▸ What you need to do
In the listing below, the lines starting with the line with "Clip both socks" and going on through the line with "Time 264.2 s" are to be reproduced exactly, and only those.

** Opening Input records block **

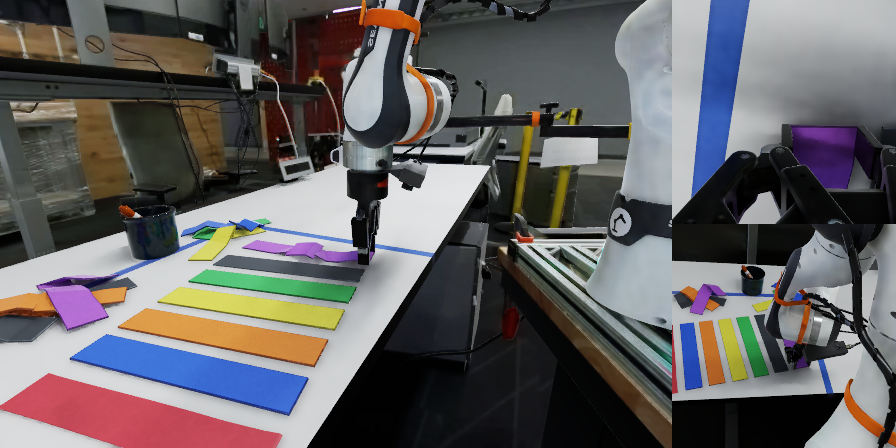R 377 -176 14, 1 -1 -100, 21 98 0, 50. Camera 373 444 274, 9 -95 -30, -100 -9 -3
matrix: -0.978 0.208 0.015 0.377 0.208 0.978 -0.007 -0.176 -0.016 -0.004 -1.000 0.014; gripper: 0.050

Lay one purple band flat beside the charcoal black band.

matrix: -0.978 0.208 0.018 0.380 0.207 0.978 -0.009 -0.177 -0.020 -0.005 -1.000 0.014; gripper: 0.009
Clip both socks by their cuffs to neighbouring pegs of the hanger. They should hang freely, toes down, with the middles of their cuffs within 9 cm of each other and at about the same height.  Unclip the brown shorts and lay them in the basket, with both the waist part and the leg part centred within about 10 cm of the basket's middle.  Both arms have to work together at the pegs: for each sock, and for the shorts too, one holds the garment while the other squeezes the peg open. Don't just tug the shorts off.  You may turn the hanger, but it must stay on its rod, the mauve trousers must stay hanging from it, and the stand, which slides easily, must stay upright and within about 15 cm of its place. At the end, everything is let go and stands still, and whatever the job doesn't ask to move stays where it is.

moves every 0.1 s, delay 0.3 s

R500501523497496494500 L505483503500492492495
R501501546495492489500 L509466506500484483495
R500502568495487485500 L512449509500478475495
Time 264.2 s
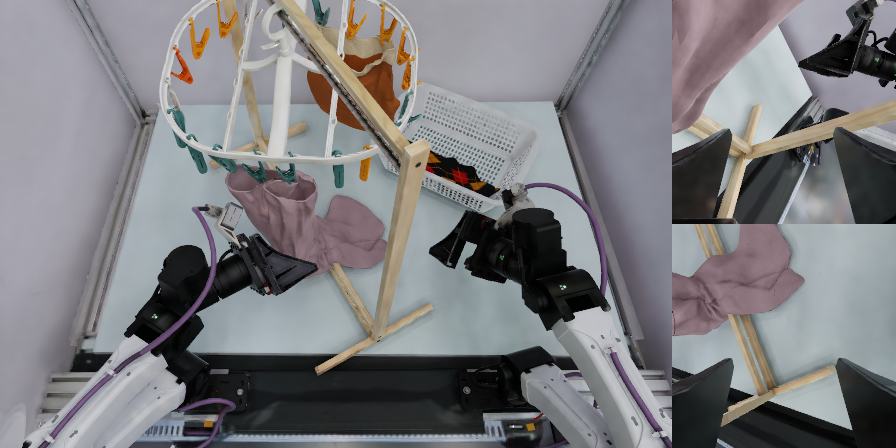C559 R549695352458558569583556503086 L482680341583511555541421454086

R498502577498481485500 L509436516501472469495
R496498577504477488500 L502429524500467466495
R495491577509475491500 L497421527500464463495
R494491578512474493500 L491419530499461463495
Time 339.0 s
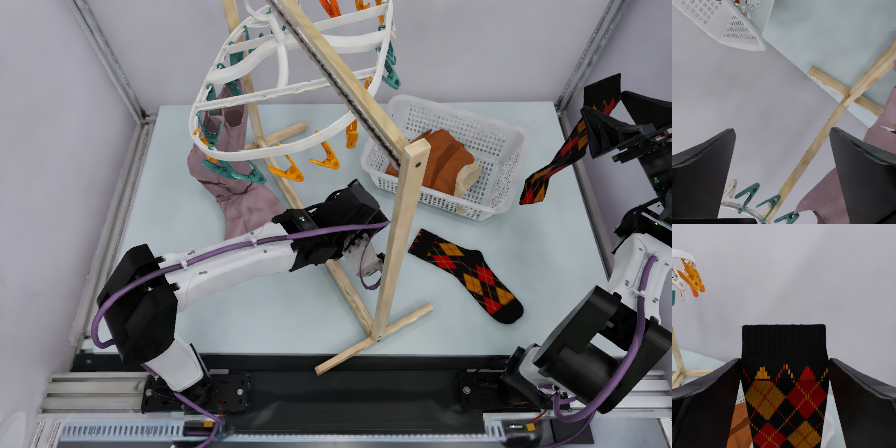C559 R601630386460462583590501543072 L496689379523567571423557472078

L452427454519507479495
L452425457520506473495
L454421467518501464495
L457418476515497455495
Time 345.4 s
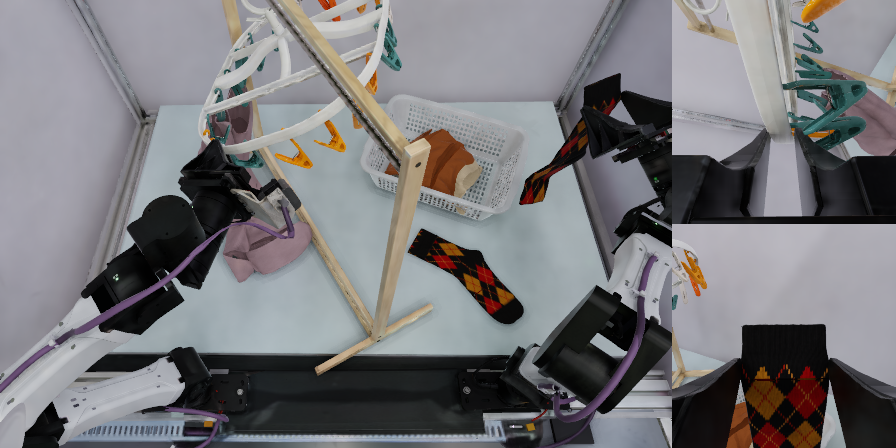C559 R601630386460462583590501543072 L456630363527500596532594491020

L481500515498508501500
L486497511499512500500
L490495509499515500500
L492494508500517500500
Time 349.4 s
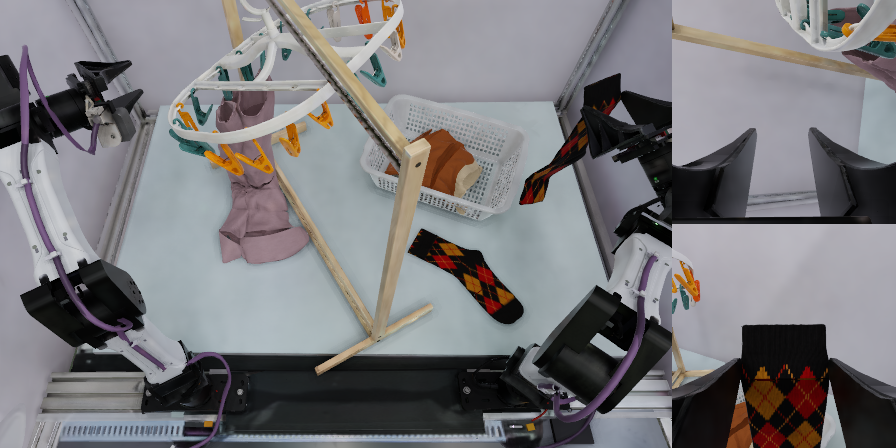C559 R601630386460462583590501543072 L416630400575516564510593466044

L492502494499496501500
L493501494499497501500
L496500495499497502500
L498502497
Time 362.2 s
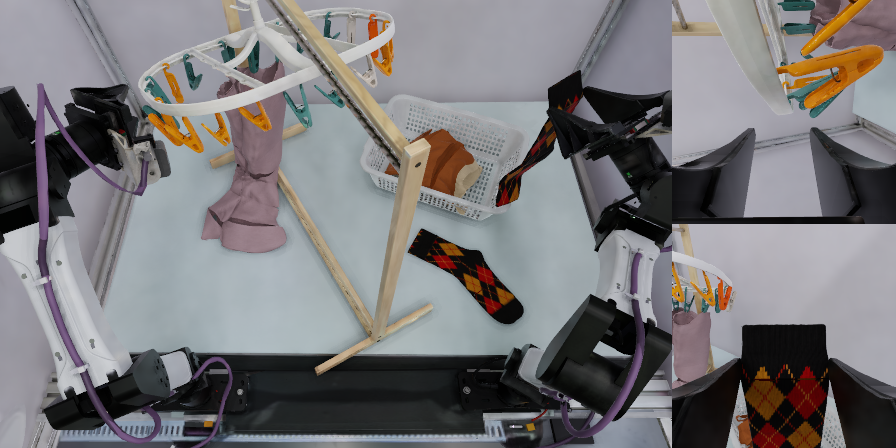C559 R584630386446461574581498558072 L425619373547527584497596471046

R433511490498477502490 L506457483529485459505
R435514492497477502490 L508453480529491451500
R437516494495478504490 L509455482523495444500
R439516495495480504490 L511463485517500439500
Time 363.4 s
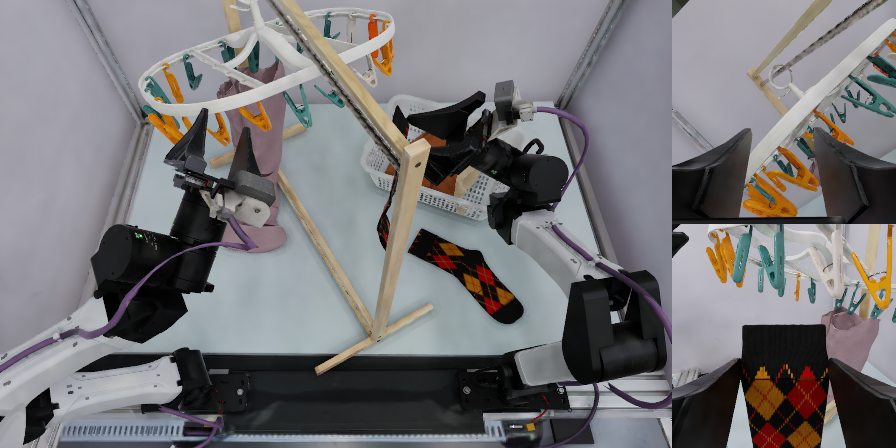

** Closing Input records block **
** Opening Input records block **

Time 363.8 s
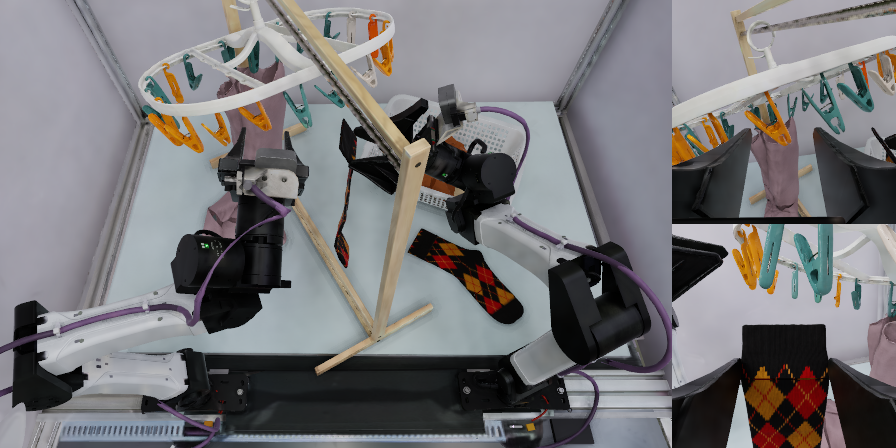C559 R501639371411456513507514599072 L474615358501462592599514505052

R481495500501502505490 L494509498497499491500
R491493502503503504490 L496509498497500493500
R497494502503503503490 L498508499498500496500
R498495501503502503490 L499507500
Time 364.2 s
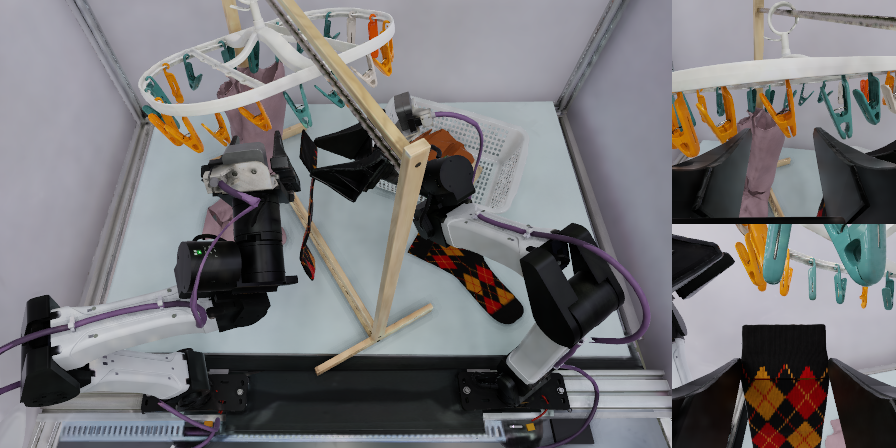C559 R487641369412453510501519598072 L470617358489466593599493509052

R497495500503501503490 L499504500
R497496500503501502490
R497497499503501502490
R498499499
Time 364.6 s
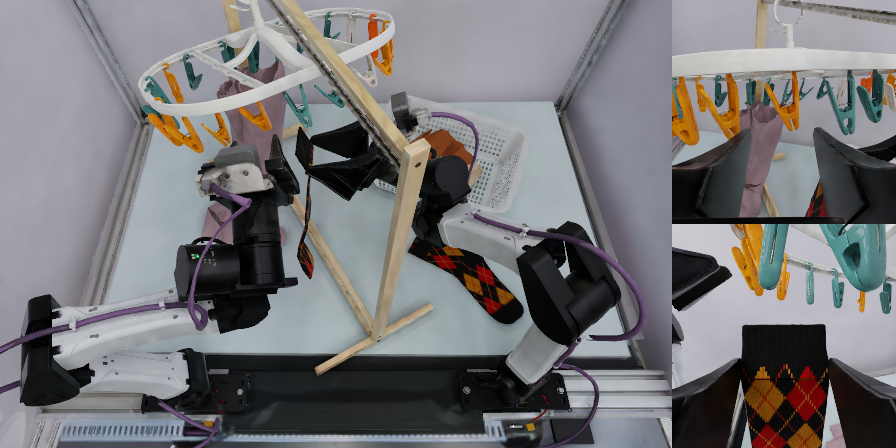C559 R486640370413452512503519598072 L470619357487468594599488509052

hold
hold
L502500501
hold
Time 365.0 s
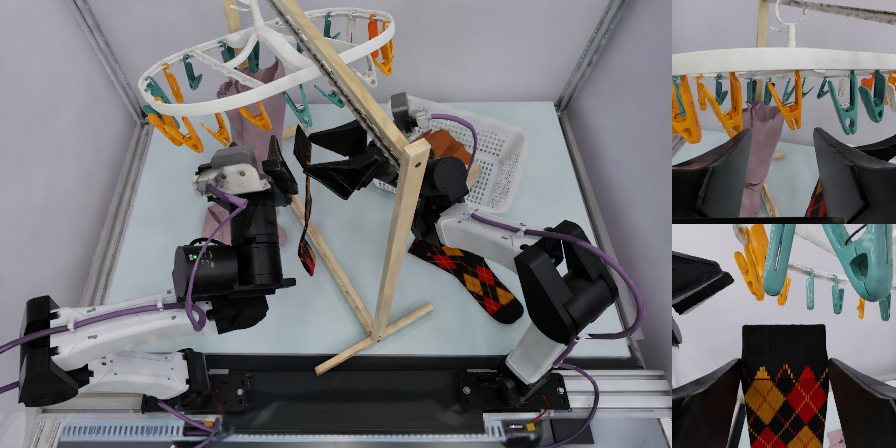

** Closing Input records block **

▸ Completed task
Clip both socks by their cuffs to neighbouring pegs of the hanger. They should hang freely, toes down, with the middles of their cuffs within 9 cm of each other and at about the same height.  Unclip the brown shorts and lay them in the basket, with both the waist part and the leg part centred within about 10 cm of the basket's middle.  Both arms have to work together at the pegs: for each sock, and for the shorts too, one holds the garment while the other squeezes the peg open. Don't just tug the shorts off.  You may turn the hanger, but it must stay on its rod, the mauve trousers must stay hanging from it, and the stand, which slides easily, must stay upright and within about 15 cm of its place. At the end, everything is let go and stands still, and whatever the job doesn't ask to move stays where it is.

moves every 0.1 s, delay 0.3 s

R500501523497496494500 L505483503500492492495
R501501546495492489500 L509466506500484483495
R500502568495487485500 L512449509500478475495
Time 264.2 s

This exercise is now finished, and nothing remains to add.